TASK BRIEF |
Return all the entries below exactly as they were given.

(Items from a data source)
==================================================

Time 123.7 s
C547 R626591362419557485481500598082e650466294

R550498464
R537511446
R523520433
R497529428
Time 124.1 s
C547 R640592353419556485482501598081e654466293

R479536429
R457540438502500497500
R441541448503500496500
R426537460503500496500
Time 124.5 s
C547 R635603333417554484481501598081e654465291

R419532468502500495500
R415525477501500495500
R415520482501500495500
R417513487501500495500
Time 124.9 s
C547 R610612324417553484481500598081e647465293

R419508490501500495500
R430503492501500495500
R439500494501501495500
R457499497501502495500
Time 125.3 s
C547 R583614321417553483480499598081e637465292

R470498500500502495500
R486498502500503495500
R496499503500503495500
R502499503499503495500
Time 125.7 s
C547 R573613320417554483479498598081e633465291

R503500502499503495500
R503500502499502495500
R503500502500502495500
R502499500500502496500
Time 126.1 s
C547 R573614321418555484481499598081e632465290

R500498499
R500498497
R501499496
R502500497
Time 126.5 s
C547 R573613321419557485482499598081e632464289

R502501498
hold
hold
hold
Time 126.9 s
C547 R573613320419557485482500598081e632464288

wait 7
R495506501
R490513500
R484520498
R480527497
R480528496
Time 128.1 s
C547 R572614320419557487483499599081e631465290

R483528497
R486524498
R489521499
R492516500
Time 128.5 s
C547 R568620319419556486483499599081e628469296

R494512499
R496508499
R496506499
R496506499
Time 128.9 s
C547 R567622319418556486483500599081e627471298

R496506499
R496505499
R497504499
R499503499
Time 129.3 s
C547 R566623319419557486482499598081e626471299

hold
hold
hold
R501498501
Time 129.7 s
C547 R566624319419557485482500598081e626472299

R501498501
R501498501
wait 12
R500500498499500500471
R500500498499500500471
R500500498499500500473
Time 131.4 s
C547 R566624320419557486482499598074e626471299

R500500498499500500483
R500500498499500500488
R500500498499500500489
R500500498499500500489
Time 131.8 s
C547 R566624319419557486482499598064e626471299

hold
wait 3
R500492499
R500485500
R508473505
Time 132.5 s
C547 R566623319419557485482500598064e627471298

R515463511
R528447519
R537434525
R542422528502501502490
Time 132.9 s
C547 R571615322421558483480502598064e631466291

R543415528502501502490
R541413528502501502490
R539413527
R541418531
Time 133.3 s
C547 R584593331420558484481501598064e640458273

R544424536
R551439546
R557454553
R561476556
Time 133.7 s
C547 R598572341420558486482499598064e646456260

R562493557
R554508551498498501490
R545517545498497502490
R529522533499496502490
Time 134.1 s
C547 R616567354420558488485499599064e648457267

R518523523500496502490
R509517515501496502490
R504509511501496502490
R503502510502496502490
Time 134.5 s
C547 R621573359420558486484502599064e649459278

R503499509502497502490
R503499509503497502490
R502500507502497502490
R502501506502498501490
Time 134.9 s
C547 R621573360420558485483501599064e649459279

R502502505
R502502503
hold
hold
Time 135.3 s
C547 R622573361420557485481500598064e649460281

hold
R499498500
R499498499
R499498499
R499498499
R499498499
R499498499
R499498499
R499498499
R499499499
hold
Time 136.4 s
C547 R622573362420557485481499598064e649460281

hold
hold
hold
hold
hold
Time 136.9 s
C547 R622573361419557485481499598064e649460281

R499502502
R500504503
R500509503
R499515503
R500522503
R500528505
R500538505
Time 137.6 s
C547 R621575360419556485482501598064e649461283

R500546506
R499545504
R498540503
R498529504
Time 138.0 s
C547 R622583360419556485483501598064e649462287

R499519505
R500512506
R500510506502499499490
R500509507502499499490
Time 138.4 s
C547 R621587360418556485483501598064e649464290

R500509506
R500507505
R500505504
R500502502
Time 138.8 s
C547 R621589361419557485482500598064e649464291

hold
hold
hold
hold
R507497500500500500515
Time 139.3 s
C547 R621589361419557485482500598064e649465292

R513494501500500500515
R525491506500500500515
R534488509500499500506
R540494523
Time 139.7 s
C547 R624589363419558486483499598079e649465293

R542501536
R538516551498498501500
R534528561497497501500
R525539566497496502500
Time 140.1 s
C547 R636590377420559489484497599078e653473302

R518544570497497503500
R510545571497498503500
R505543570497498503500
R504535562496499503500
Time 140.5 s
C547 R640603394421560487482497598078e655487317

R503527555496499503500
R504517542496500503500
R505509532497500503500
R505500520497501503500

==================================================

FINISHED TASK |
Time 123.7 s
C547 R626591362419557485481500598082e650466294

R550498464
R537511446
R523520433
R497529428
Time 124.1 s
C547 R640592353419556485482501598081e654466293

R479536429
R457540438502500497500
R441541448503500496500
R426537460503500496500
Time 124.5 s
C547 R635603333417554484481501598081e654465291

R419532468502500495500
R415525477501500495500
R415520482501500495500
R417513487501500495500
Time 124.9 s
C547 R610612324417553484481500598081e647465293

R419508490501500495500
R430503492501500495500
R439500494501501495500
R457499497501502495500
Time 125.3 s
C547 R583614321417553483480499598081e637465292

R470498500500502495500
R486498502500503495500
R496499503500503495500
R502499503499503495500
Time 125.7 s
C547 R573613320417554483479498598081e633465291

R503500502499503495500
R503500502499502495500
R503500502500502495500
R502499500500502496500
Time 126.1 s
C547 R573614321418555484481499598081e632465290

R500498499
R500498497
R501499496
R502500497
Time 126.5 s
C547 R573613321419557485482499598081e632464289

R502501498
hold
hold
hold
Time 126.9 s
C547 R573613320419557485482500598081e632464288

wait 7
R495506501
R490513500
R484520498
R480527497
R480528496
Time 128.1 s
C547 R572614320419557487483499599081e631465290

R483528497
R486524498
R489521499
R492516500
Time 128.5 s
C547 R568620319419556486483499599081e628469296

R494512499
R496508499
R496506499
R496506499
Time 128.9 s
C547 R567622319418556486483500599081e627471298

R496506499
R496505499
R497504499
R499503499
Time 129.3 s
C547 R566623319419557486482499598081e626471299

hold
hold
hold
R501498501
Time 129.7 s
C547 R566624319419557485482500598081e626472299

R501498501
R501498501
wait 12
R500500498499500500471
R500500498499500500471
R500500498499500500473
Time 131.4 s
C547 R566624320419557486482499598074e626471299

R500500498499500500483
R500500498499500500488
R500500498499500500489
R500500498499500500489
Time 131.8 s
C547 R566624319419557486482499598064e626471299

hold
wait 3
R500492499
R500485500
R508473505
Time 132.5 s
C547 R566623319419557485482500598064e627471298

R515463511
R528447519
R537434525
R542422528502501502490
Time 132.9 s
C547 R571615322421558483480502598064e631466291

R543415528502501502490
R541413528502501502490
R539413527
R541418531
Time 133.3 s
C547 R584593331420558484481501598064e640458273

R544424536
R551439546
R557454553
R561476556
Time 133.7 s
C547 R598572341420558486482499598064e646456260

R562493557
R554508551498498501490
R545517545498497502490
R529522533499496502490
Time 134.1 s
C547 R616567354420558488485499599064e648457267

R518523523500496502490
R509517515501496502490
R504509511501496502490
R503502510502496502490
Time 134.5 s
C547 R621573359420558486484502599064e649459278

R503499509502497502490
R503499509503497502490
R502500507502497502490
R502501506502498501490
Time 134.9 s
C547 R621573360420558485483501599064e649459279

R502502505
R502502503
hold
hold
Time 135.3 s
C547 R622573361420557485481500598064e649460281

hold
R499498500
R499498499
R499498499
R499498499
R499498499
R499498499
R499498499
R499498499
R499499499
hold
Time 136.4 s
C547 R622573362420557485481499598064e649460281

hold
hold
hold
hold
hold
Time 136.9 s
C547 R622573361419557485481499598064e649460281

R499502502
R500504503
R500509503
R499515503
R500522503
R500528505
R500538505
Time 137.6 s
C547 R621575360419556485482501598064e649461283

R500546506
R499545504
R498540503
R498529504
Time 138.0 s
C547 R622583360419556485483501598064e649462287

R499519505
R500512506
R500510506502499499490
R500509507502499499490
Time 138.4 s
C547 R621587360418556485483501598064e649464290

R500509506
R500507505
R500505504
R500502502
Time 138.8 s
C547 R621589361419557485482500598064e649464291

hold
hold
hold
hold
R507497500500500500515
Time 139.3 s
C547 R621589361419557485482500598064e649465292

R513494501500500500515
R525491506500500500515
R534488509500499500506
R540494523
Time 139.7 s
C547 R624589363419558486483499598079e649465293

R542501536
R538516551498498501500
R534528561497497501500
R525539566497496502500
Time 140.1 s
C547 R636590377420559489484497599078e653473302

R518544570497497503500
R510545571497498503500
R505543570497498503500
R504535562496499503500
Time 140.5 s
C547 R640603394421560487482497598078e655487317

R503527555496499503500
R504517542496500503500
R505509532497500503500
R505500520497501503500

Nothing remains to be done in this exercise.